I think I will be trying this recipe next, which appears to be more scientific in its production and which I am guessing will produce a better result.

Jun 23, 2010

Oil-Cleansing Method

Posts are slow on this site but that doesn't mean things aren't happening! I am still religiously shampoo-free, and still loving it. I recall I started in May 09 so it's over a year now and I'm still very happy.

Lately I've been playing around with facial cleansers. It probably started when I ran out, and up until that point I'd been using Trilogy and then Sukin. All lovely ingredients within, but I just wanted something simple yet effective plus a product I wasn't really reliant on to go out and buy. The other day my sister said she is trying the oil cleansing method for cleansing her face.
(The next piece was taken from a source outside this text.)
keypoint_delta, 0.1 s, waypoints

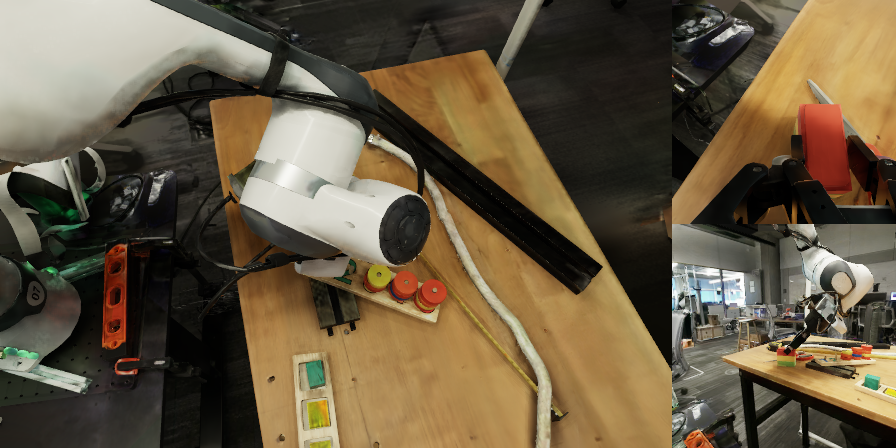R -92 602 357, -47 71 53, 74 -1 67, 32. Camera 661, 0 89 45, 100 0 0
Intrigued I read about it here on the advice of my dear sister, and then promptly went out and bought the castor oil to add to the extra virgin olive oil I had in the pantry. It's such a simple concept (like the baking soda/ apple cider vinegar wash for hair) yet after my first go at it I am really pleased, and intend on sticking with it. My skin is normal to slightly sensitive, so simple things are best for it. My sister swears it removes all makeup. I don't wear heavy eye makeup so can't attest to its powers there but have read it is effective. Castor oil is the purifying oil, which explains why I wasn't left with an oil slick on my skin. It felt moisturised and not at all oily.

You can read about the method here.

The author of the blog said she now eschews moisturiser, saying the oil cleanse itself is enough for her skin. Wow! And, as always, the added bonus is not having to spend money on expensive products with big claims and mysterious ingredients. Highly recommended.

And she also wrote about her thoughts on going shampoo-free here.